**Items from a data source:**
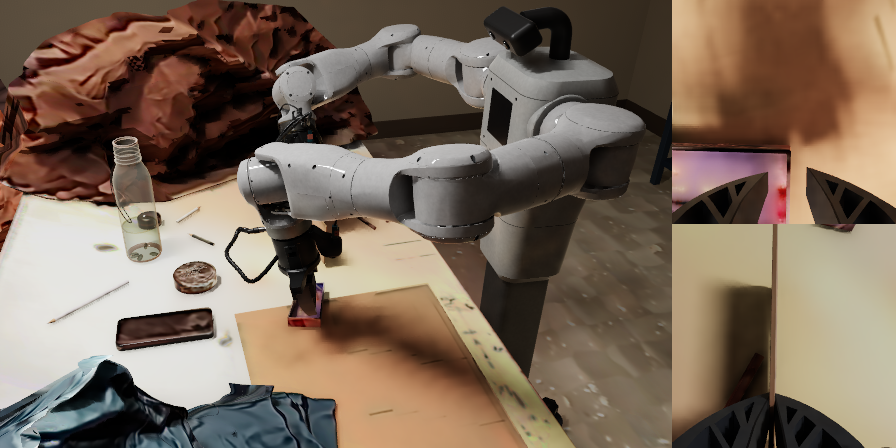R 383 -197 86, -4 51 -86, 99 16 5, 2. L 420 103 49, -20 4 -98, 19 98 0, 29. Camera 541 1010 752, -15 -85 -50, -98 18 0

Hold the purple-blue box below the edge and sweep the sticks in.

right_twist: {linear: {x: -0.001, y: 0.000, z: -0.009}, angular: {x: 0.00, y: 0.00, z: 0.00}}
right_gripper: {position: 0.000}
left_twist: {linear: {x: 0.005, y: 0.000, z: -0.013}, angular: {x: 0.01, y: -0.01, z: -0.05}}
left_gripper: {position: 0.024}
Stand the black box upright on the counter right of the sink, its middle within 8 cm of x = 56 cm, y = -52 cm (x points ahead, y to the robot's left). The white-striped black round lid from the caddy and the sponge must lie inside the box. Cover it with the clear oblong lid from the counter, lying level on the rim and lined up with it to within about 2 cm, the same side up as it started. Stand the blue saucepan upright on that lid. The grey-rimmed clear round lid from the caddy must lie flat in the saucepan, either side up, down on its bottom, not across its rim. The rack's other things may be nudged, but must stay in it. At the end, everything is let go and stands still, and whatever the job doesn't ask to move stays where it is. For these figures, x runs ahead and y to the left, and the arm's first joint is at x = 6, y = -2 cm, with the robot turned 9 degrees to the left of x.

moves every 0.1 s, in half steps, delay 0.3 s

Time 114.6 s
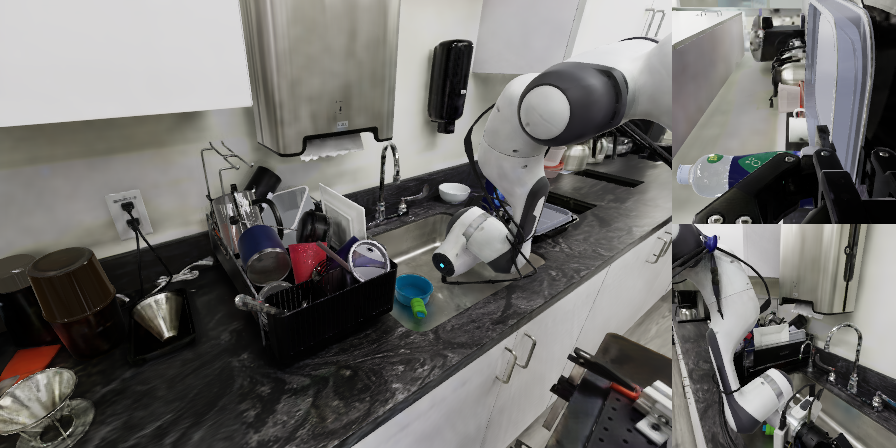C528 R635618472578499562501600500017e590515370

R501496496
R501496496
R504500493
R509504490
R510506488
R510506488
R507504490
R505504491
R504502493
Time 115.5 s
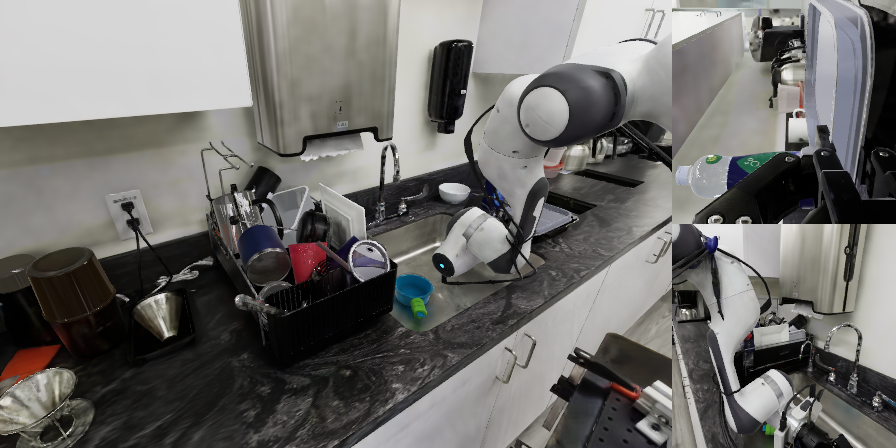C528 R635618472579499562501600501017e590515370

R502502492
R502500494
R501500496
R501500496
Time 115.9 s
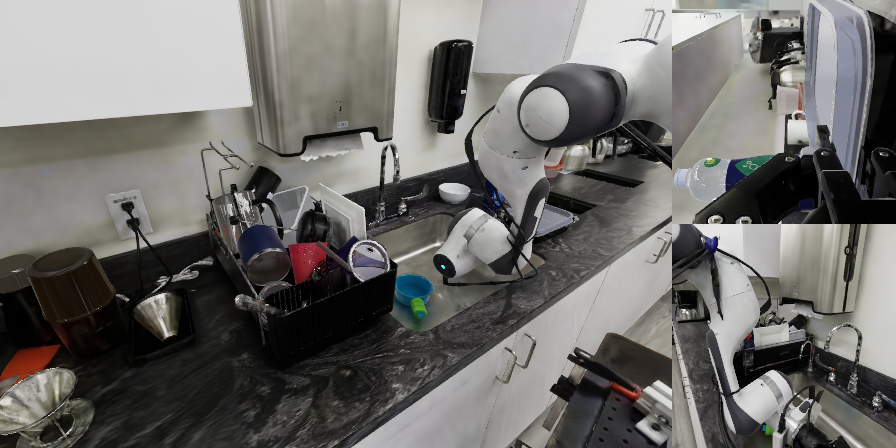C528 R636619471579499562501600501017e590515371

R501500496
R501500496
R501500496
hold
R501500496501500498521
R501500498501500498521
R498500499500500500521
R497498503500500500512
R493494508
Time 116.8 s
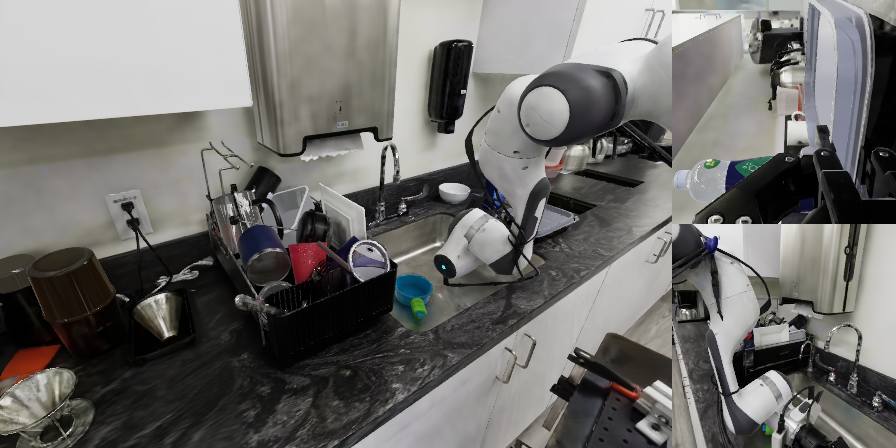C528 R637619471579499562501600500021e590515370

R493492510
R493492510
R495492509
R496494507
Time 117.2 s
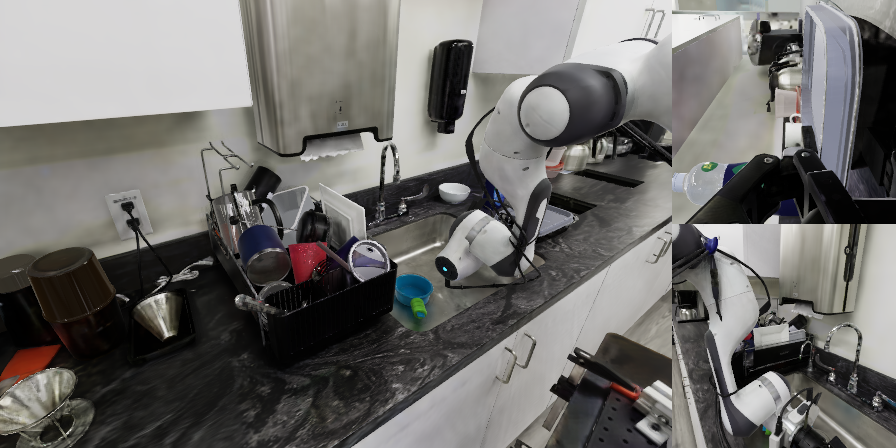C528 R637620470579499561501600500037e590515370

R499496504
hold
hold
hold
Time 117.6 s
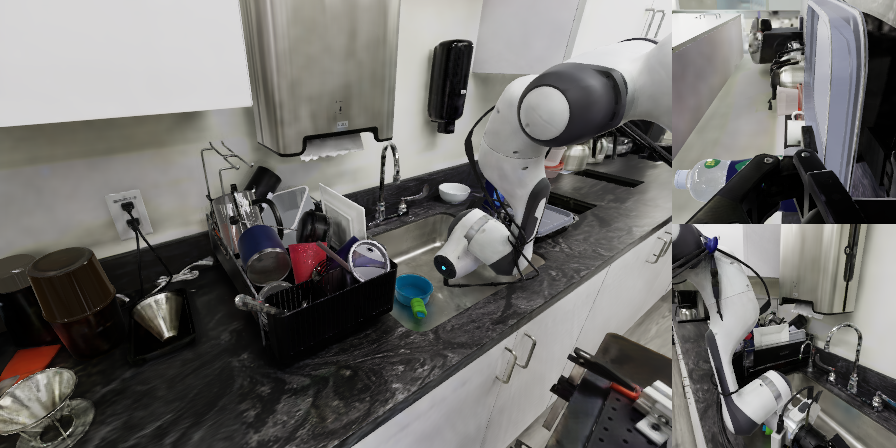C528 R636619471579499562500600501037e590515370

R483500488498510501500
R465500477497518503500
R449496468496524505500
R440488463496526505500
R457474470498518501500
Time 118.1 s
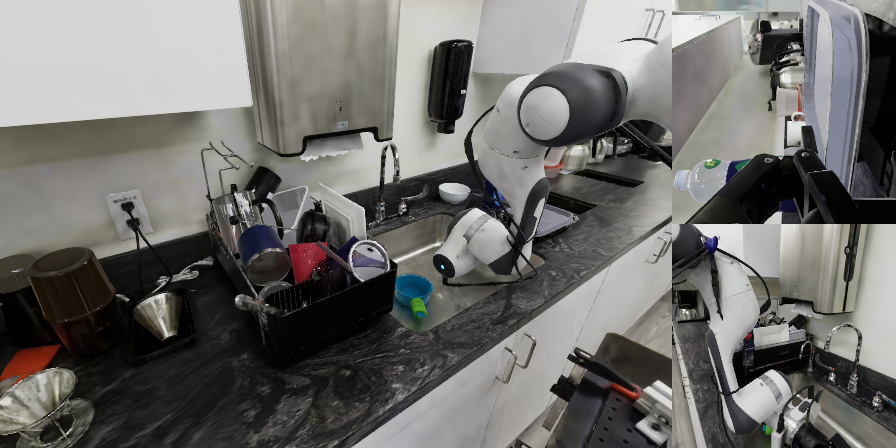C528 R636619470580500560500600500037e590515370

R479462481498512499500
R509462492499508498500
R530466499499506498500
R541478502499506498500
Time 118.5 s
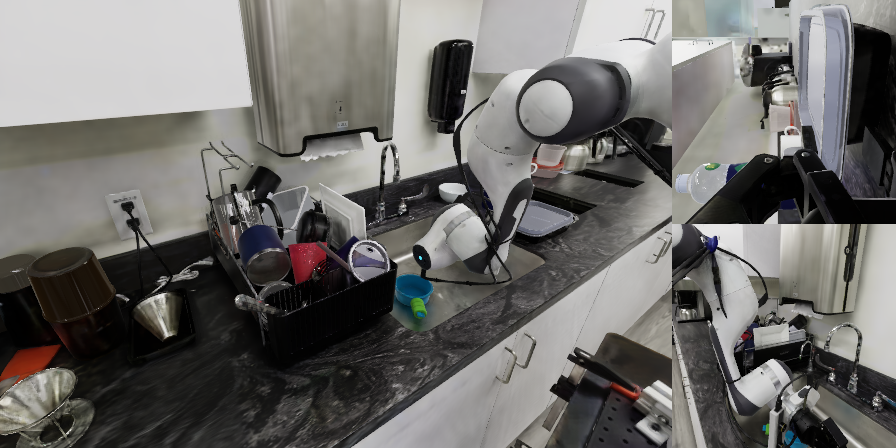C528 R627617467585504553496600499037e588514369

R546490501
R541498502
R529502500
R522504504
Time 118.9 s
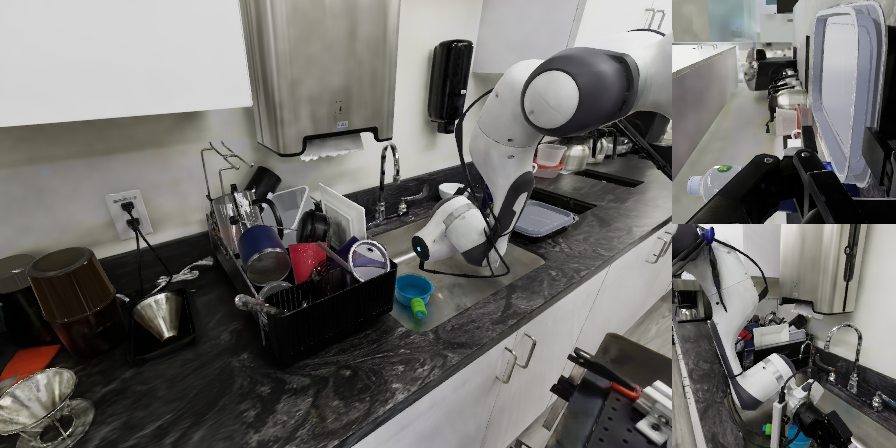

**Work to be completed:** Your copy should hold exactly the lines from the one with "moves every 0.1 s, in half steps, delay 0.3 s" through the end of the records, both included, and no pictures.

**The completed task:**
moves every 0.1 s, in half steps, delay 0.3 s

Time 114.6 s
C528 R635618472578499562501600500017e590515370

R501496496
R501496496
R504500493
R509504490
R510506488
R510506488
R507504490
R505504491
R504502493
Time 115.5 s
C528 R635618472579499562501600501017e590515370

R502502492
R502500494
R501500496
R501500496
Time 115.9 s
C528 R636619471579499562501600501017e590515371

R501500496
R501500496
R501500496
hold
R501500496501500498521
R501500498501500498521
R498500499500500500521
R497498503500500500512
R493494508
Time 116.8 s
C528 R637619471579499562501600500021e590515370

R493492510
R493492510
R495492509
R496494507
Time 117.2 s
C528 R637620470579499561501600500037e590515370

R499496504
hold
hold
hold
Time 117.6 s
C528 R636619471579499562500600501037e590515370

R483500488498510501500
R465500477497518503500
R449496468496524505500
R440488463496526505500
R457474470498518501500
Time 118.1 s
C528 R636619470580500560500600500037e590515370

R479462481498512499500
R509462492499508498500
R530466499499506498500
R541478502499506498500
Time 118.5 s
C528 R627617467585504553496600499037e588514369

R546490501
R541498502
R529502500
R522504504
Time 118.9 s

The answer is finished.